Curriculums vary with different focuses. SDSU’s is modeled on a more traditional business school program, but wholly focused on sports; its courses include business analytics, advanced marketing techniques, market research, and a a heavy roster of finance classes, among others. Classes are mostly taught by academics.
“I want our students to be able to compete with those who went to [New York University] and [University of Southern California]’s MBA programs when they hit the job market,” says Scott Minto, the program’s director.
However, at AISTS’ Master of Sports Administration program, many classes comprise lectures and presentations given by directors and secretary generals of international sport leagues, as well as industry experts. Roughly half of its classes are delivered by academics, according to Claude Stricker, the institute’s executive director.
Some MBA programs in sports management prepare grads for jobs in specific parts of the industry. The University of Oregon, for instance, this year announced the launch of an MBA in Sports Product Management. Across the pond, the University of Liverpool has a Football Industries MBA and is planning on launching an MBA in the Horseracing Industry.

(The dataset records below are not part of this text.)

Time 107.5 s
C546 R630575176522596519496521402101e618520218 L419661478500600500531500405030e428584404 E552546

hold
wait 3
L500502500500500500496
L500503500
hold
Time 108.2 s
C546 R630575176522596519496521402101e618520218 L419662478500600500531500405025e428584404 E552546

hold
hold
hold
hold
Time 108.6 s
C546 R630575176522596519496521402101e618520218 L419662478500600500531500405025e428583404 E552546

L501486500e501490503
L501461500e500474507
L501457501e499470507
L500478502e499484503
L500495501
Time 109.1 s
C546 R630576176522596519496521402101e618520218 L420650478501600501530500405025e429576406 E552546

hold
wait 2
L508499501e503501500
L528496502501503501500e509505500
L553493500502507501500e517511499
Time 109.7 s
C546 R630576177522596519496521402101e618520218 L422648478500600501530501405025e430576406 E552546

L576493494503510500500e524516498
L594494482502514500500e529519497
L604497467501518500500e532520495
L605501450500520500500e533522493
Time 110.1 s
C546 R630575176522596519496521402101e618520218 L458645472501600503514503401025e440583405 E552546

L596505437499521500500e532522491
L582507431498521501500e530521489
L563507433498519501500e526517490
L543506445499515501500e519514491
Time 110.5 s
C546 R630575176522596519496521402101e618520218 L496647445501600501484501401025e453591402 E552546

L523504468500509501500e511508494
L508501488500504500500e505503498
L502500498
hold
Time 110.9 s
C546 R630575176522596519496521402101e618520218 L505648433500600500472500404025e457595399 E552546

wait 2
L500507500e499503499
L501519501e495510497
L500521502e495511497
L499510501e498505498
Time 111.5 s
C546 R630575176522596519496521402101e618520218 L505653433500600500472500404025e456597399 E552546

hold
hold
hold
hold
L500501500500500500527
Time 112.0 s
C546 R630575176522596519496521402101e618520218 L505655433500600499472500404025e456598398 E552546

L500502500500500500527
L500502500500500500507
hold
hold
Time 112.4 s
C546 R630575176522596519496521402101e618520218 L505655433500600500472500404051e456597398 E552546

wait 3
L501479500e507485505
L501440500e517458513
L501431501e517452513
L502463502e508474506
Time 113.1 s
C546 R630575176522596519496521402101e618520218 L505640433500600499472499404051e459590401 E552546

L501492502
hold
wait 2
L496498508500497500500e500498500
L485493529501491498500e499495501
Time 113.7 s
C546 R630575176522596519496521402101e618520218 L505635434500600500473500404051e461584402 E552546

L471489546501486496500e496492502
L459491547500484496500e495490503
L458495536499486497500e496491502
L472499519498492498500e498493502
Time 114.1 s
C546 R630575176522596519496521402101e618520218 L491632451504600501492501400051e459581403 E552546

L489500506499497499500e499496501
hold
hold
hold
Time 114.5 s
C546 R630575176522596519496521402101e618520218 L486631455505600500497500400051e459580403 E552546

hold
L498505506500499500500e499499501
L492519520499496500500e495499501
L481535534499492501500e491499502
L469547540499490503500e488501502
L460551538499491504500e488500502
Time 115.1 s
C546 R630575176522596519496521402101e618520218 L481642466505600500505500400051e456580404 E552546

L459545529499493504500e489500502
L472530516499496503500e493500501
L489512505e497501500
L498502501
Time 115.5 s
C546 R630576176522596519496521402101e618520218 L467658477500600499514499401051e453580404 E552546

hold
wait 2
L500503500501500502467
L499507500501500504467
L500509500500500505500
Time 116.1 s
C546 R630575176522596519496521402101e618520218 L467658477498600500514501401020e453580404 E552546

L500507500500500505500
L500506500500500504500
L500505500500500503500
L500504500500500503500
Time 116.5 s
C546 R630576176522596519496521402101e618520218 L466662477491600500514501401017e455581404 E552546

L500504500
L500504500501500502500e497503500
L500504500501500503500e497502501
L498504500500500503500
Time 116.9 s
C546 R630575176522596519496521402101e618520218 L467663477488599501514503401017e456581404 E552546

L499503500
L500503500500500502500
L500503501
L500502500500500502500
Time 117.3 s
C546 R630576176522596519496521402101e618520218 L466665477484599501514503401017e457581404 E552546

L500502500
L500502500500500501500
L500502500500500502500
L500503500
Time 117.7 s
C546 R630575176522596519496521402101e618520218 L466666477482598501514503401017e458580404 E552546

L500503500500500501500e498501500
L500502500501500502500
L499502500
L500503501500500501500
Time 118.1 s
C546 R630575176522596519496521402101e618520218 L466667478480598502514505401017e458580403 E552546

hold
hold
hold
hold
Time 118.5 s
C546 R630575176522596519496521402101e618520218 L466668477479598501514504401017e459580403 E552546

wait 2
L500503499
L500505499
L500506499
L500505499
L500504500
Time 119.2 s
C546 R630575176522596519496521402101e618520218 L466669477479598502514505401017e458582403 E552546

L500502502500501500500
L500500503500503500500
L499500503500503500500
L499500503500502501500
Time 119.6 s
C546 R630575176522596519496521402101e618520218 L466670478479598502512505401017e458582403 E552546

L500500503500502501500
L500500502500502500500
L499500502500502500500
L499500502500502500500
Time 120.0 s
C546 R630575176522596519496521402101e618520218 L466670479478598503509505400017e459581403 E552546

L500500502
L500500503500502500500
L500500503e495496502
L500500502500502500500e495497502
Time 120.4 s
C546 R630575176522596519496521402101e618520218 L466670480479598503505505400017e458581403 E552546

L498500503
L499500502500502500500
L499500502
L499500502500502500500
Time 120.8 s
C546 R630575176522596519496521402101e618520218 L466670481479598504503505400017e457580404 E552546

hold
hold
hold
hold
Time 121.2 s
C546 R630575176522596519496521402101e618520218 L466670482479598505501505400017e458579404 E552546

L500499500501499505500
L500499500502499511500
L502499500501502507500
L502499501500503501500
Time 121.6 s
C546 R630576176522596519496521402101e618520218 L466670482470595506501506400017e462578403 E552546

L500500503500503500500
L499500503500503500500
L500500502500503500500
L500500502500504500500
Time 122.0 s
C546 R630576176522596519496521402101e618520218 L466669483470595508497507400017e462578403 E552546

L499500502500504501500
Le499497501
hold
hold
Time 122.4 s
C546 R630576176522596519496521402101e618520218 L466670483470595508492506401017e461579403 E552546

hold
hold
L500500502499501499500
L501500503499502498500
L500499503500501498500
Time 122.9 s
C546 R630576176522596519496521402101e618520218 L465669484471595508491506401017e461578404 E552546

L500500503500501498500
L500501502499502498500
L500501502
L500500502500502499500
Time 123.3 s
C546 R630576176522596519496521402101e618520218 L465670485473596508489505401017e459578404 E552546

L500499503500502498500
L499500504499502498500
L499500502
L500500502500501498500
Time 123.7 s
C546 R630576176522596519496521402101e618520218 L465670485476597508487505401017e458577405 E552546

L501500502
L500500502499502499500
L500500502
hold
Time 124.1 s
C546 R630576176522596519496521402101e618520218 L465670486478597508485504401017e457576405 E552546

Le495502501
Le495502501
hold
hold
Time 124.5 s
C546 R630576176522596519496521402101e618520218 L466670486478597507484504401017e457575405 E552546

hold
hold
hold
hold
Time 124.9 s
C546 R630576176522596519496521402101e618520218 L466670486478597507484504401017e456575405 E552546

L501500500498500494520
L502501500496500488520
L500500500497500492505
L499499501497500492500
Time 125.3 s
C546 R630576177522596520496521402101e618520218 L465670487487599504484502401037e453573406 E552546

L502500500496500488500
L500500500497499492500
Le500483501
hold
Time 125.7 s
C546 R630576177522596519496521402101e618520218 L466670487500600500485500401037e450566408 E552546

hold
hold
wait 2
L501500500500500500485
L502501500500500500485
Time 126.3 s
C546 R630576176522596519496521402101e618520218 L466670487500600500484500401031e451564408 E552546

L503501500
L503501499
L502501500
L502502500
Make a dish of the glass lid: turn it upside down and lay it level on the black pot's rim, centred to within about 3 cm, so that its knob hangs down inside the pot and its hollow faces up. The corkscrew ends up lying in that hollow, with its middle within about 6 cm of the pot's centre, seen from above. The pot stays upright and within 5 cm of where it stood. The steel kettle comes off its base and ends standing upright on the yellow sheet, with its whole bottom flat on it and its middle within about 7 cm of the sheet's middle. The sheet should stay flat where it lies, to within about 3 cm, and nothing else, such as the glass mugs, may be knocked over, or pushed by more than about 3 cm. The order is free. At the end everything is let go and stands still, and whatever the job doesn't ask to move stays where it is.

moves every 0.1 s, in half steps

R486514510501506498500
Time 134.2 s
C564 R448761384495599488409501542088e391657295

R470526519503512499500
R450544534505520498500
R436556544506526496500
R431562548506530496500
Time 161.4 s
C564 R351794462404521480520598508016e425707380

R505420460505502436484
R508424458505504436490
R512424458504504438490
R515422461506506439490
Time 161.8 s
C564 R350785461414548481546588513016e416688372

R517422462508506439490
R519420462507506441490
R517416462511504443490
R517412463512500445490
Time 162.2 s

While programs in Europe and the US still manage to attract international students, most programs cater to those in their home markets, as it can be difficult for overseas students to obtain job placement due to visa issues.
Most of AISTS’ graduates go on to work for sports or international federations, Stricker notes, or stick around Lausanne to work for the many international organizations—the International Olympic Committee, for one—that are based in the area.
The big leagues
Ultimately, the sports industry can be as clubby as any other. Each program touts its extensive alumni network that has paved the way for post-graduate careers. For US programs, graduates are usually dispersed across myriad sectors of the industry, including analytics, leagues, sponsorship, events, startups, marketing and licensing. Some also go on to work in apparel, e-commerce and media groups.
McKelvey says that the networks really matter, especially for those enrolled in the program for a career change.
“In the job market, there’s definitely a bias toward people who have worked with some street cred, so to speak,” he says. “It’s a little bit of ‘have you paid your dues.’ Even if you have a top-notch MBA, you’ll apply for a long time before you’re going to get hired if you don’t have that sports connection on your resume.”
For Danielle Byrd, the UMass degree will provide an added fluency for future job prospects. She hopes to eventually work in sponsorships for the Olympics; she’s currently interning for the US Olympic Committee.
“If I didn’t understand business, and what these potential buyers want, I would never be able to speak the language these people are speaking,” she says.
“It’s sports—yes, you’re selling something of value, but you’re also selling passion. If you can speak to both aspects of it, then that really helps.”